Revised CRISPR method aimed at RNA editing and manipulation
Researchers from MIT, the Broad Institute, Harvard, the National Institutes of Health, Rutgers University, and Skolkovo Institute of Science and Technology have discovered a novel CRISPR system that targets RNA instead of DNA. This breakthrough could open a new avenue in cellular manipulation with substantial benefits over traditional DNA-editing methods.
The newly characterized CRISPR system, called C2c2, is an RNA-guided enzyme that can target and degrade RNA. Unlike DNA editing, which permanently alters the genome of a cell, the new approach allows for temporary changes that can be adjusted and fine-tuned more effectively than existing RNA interference techniques.
The findings were published in Science today, with Feng Zhang and associates from the Broad Institute and the McGovern Institute for Brain Research at MIT, as well as co-authors from the NIH, Rutgers University, and Skoltech, leading the study.
The potential applications of RNA-targeting CRISPR systems are vast. They could revolutionize antiviral therapeutics by directly targeting viral RNA genomes or intermediates in viruses with both RNA and DNA genomes. Additionally, these systems could enable programmable RNA editing for therapeutic purposes, improve molecular diagnostics, and serve as crucial research tools for studying and manipulating RNA molecules in cells without permanent genome alteration.

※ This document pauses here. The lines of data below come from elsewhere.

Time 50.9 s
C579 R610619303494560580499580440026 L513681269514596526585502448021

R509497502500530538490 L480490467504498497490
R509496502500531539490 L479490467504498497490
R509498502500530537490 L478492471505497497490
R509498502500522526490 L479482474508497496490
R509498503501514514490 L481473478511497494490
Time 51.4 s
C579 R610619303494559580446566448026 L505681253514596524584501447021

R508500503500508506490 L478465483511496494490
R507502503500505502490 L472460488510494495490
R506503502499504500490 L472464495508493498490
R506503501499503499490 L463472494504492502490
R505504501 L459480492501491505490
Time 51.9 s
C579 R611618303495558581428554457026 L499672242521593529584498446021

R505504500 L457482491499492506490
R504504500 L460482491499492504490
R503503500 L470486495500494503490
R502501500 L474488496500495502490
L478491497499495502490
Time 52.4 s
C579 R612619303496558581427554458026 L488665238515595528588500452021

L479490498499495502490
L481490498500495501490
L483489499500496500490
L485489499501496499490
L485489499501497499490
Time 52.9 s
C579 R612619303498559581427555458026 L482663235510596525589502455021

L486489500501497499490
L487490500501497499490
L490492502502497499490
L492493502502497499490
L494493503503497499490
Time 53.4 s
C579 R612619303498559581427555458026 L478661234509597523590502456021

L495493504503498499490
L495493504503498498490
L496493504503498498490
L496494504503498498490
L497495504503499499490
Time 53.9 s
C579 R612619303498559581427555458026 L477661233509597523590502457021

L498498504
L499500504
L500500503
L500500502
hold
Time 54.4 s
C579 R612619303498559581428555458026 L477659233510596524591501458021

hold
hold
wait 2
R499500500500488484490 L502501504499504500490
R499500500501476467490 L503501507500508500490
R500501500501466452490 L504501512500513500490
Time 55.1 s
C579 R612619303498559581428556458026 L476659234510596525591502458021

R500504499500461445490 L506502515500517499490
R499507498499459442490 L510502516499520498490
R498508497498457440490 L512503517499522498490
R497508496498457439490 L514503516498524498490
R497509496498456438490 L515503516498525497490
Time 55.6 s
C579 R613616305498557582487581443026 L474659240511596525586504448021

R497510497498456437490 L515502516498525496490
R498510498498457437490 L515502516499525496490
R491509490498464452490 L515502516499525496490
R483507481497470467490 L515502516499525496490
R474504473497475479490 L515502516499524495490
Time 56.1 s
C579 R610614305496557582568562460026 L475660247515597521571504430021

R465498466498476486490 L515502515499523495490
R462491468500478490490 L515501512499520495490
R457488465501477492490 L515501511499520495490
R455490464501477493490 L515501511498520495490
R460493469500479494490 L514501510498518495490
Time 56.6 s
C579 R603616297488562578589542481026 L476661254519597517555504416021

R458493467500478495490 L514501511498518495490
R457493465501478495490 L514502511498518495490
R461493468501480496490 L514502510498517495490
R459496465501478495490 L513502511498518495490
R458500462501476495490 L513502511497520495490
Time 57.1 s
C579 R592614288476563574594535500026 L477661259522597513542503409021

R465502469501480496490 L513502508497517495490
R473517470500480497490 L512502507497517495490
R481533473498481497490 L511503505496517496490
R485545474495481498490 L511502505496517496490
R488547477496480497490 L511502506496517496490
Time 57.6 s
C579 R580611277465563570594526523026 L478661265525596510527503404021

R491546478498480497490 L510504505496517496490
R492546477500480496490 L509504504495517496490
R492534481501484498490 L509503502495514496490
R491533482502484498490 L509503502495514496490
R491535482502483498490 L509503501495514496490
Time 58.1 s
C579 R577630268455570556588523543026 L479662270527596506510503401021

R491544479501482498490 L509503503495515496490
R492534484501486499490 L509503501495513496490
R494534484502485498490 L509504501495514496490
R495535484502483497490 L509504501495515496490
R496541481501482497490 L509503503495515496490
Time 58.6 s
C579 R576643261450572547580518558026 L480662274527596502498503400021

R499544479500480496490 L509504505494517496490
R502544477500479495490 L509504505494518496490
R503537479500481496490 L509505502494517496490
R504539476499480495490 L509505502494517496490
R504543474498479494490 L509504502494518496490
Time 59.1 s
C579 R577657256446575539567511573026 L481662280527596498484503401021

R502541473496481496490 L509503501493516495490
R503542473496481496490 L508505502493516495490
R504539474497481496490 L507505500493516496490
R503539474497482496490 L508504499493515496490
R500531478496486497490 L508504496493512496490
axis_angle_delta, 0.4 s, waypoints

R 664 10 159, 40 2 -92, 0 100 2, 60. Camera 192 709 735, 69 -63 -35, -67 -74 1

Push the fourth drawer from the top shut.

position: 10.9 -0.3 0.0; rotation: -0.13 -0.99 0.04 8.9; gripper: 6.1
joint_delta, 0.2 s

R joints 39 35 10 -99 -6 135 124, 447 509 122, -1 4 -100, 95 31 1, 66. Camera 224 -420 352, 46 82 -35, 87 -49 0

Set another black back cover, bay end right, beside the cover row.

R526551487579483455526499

The advantages of RNA-targeting CRISPR systems include transient regulation without DNA alteration, reduced risk of genomic off-target effects, broader range against RNA viruses, rapid adaptability, and clinical feasibility. These features make RNA-targeting CRISPR systems a safer and potentially more effective alternative or complement to DNA editing technologies.
In summary, the newly discovered CRISPR system holds great promise for diverse applications in antiviral therapy, RNA therapeutics, diagnostics, and gene regulation. Its advantages in specificity, reversibility, and clinical readiness make it an exciting development in the field of genetic engineering.
- The newly discovered CRISPR system, named C2c2, offers a novel approach in health-and-wellness, as it can temporarily change cells without altering their genome, unlike traditional DNA-editing methods.
- This RNA-guided enzyme, a breakthrough in science technology, presents significant benefits over existing RNA interference techniques, paving the way for better therapies-and-treatments.
- The potential applications of RNA-targeting CRISPR systems are extensive, including revolutionizing antiviral therapeutics and enabling programmable RNA editing for therapeutic purposes.
- The findings regarding the new CRISPR system have been published in a report titled "C2c2: A versatile RNA-targeting CRISPR system" in the journal Science.